To attribute dishonesty or cupidity as the root of the defence in all patent litigation would be aiming very wide of the mark, for in no class of suits that come before the courts are there any that present a greater variety of complex, finely shaded questions, or that require more delicacy of interpretation, than those that involve the construction of patents, particularly those relating to electrical devices. Indeed, a careful study of legal procedure of this character could not be carried far without discovery of the fact that in numerous instances the differences of opinion between litigants were marked by the utmost bona fides.
On the other hand, such study would reveal many cases of undoubted fraudulent intent, as well as many bold attempts to deprive the inventor of the fruits of his endeavors by those who have sought to evade, through subtle technicalities of the law, the penalty justly due them for trickery, evasion, or open contempt of the rights of others.

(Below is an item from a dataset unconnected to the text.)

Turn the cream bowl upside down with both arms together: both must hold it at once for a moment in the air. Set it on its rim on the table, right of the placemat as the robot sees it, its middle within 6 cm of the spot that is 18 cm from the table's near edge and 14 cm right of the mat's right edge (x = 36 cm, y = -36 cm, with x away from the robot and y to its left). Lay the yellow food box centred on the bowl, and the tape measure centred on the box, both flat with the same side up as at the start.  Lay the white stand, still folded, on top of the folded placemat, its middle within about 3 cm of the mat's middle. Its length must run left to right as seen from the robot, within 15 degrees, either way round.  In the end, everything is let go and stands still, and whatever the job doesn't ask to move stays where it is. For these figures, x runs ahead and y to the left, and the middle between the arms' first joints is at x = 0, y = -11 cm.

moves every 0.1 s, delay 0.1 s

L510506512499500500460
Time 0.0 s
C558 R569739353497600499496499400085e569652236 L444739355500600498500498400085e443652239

In the history of science and of the arts to which the world has owed its continued progress from year to year there is disclosed one remarkable fact, and that is, that whenever any important discovery or invention has been made and announced by one man, it has almost always been disclosed later that other men --possibly widely separated and knowing nothing of the other's work--have been following up the same general lines of investigation, independently, with the same object in mind. Their respective methods might be dissimilar while tending to the same end, but it does not necessarily follow that any one of these other experimenters might ever have achieved the result aimed at, although, after the proclamation of success by one, it is easy to believe that each of the other independent investigators might readily persuade himself that he would ultimately have reached the goal in just that same way.

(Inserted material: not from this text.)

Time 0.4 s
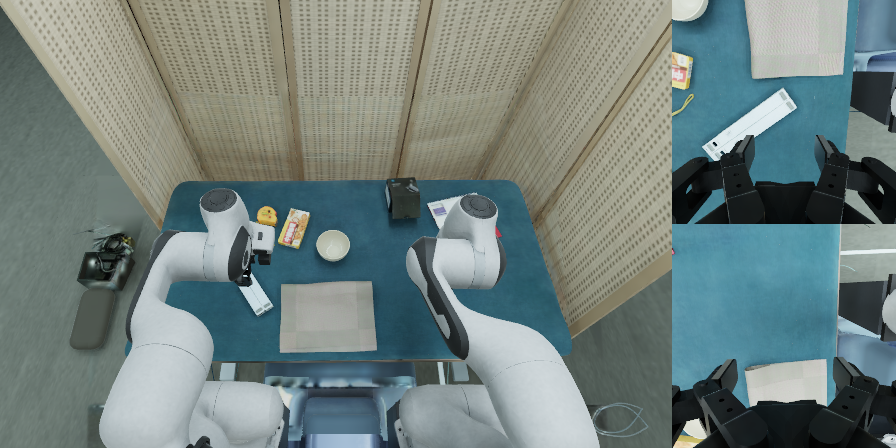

This peculiar coincidence of simultaneous but separate work not only comes to light on the bringing out of great and important discoveries or inventions, but becomes more apparent if a new art is disclosed, for then the imagination of previous experimenters is stimulated through wide dissemination of the tidings, sometimes resulting in more or less effort to enter the newly opened field with devices or methods that resemble closely the original and fundamental ones in principle and application. In this and other ways there arises constantly in the United States Patent Office a large number of contested cases, called "Interferences," where applications for patents covering the invention of a similar device have been independently filed by two or even more persons. In such cases only one patent can be issued, and that to the inventor who on the taking of testimony shows priority in date of invention.[20]
[20] A most remarkable instance of contemporaneous invention and without a parallel in the annals of the United States Patent Office, occurred when, on the same day, February 15, 1876, two separate descriptions were filed in that office, one a complete application and the other a caveat, but each covering an invention for "transmitting vocal sounds telegraphically." The application was made by Alexander Graham Bell, of Salem, Massachusetts, and the caveat by Elisha Gray, of Chicago, Illinois. On examination of the two papers it was found that both of them covered practically the same ground, hence, as only one patent could be granted, it became necessary to ascertain the precise hour at which the documents were respectively filed, and put the parties in interference. This was done, with the result that the patent was ultimately awarded to Bell.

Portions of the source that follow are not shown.